Wednesday, June 02, 2004

Besides Normandy, There Is a Second 60th Anniversary… in Iraq

I have been having a busy week referencing all the anti-American matter in Le Monde, on the occasion of the coming 60th anniversary of D-Day. One prime example: "Here in France, we do not care too much for the analogy that George W. Bush has been making openly for some time between the fight for freedom in Europe that the Normandy battle was and the current intervention in Iraq."

It's refreshing to learn that the French don't appreciate the analogy. Might it be that there are people, American and otherwise, who do not appreciate the practice that has become a habit in France, to compare Bush to Hitler, to compare the U.S. army to the Nazis, to compare Saddam Hussein's Iraq to 1939 Poland (and no, not because those persons are particularly enamored of Dubya ; no, because they find, from an objective viewpoint, those comparisons ever so slightly exagerrated, self-serving (to those making the comparisons), scornful, and, from a historical point of view, completely false).

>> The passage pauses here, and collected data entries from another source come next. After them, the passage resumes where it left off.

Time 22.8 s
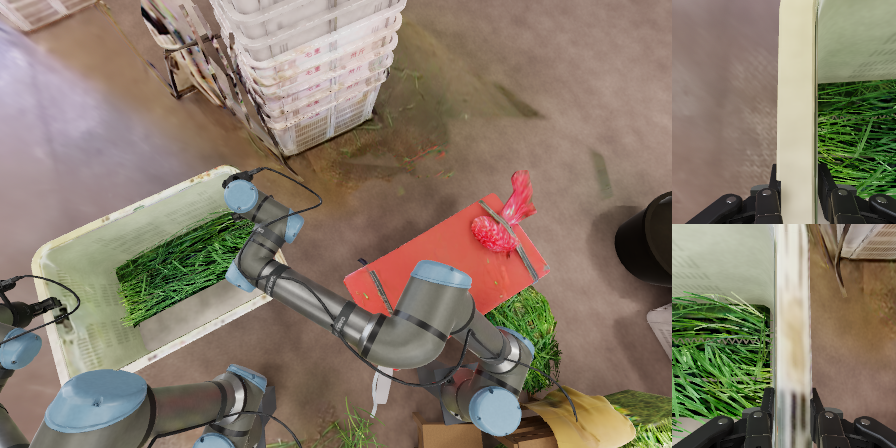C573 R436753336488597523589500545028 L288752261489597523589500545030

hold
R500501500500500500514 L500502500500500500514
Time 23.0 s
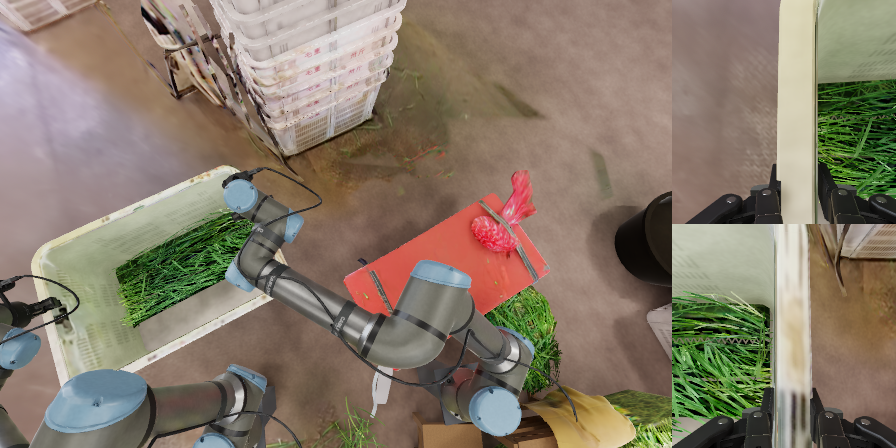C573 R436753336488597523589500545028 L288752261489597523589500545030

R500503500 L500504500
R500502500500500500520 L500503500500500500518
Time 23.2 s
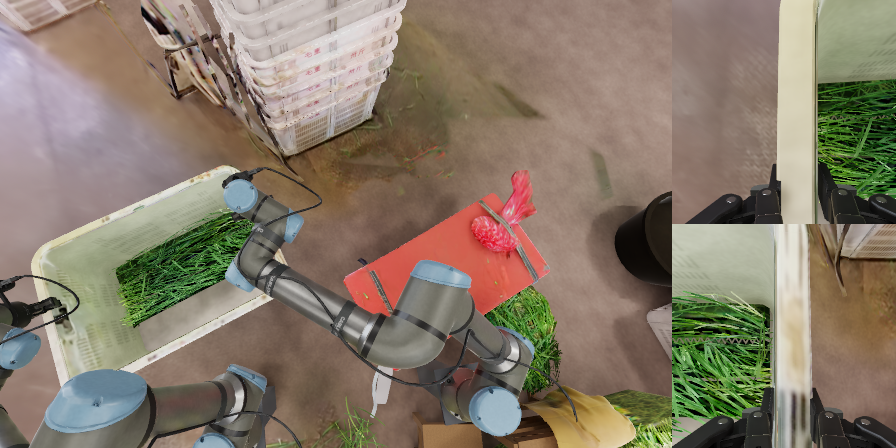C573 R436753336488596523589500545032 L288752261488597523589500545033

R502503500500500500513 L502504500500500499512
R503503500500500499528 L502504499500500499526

In this article, which turns out to be another complete apology for the French government (not a single quote which is not from "a member of Jacques Chirac's inner circle" or from a member of the Paris élite or which is not supposed to show Americans in an ironic light), Claire Tréan asks the following question (while repeating the previous expression so that the wording cannot be mistaken): "Should we have gone so far and offered this platform to Mr. Bush, who does not shrink from making an analogy between the fight for freedom in Europe that the Normandy battle was and the current intervention in Iraq?"

So let there be no doubts. It's without a single shadow of a doubt that the Normandy battle does represent the fight for freedom (no disagreement, there; au contraire) just as much as it is without a single shadow of a doubt that the the current intervention in Iraq does not represent the fight for freedom. Here, frankly, I would like to make up my own mind, but Claire Tréan, the Monde editors, and the rest of France's élite will not allow me to do so. According to the question, another thing is also clear: democracy is only viable if it is not given to Yankees of the type represented by W. The only thing that must stand out is the self-serving point of view of the self-proclaimed humanists of Europe.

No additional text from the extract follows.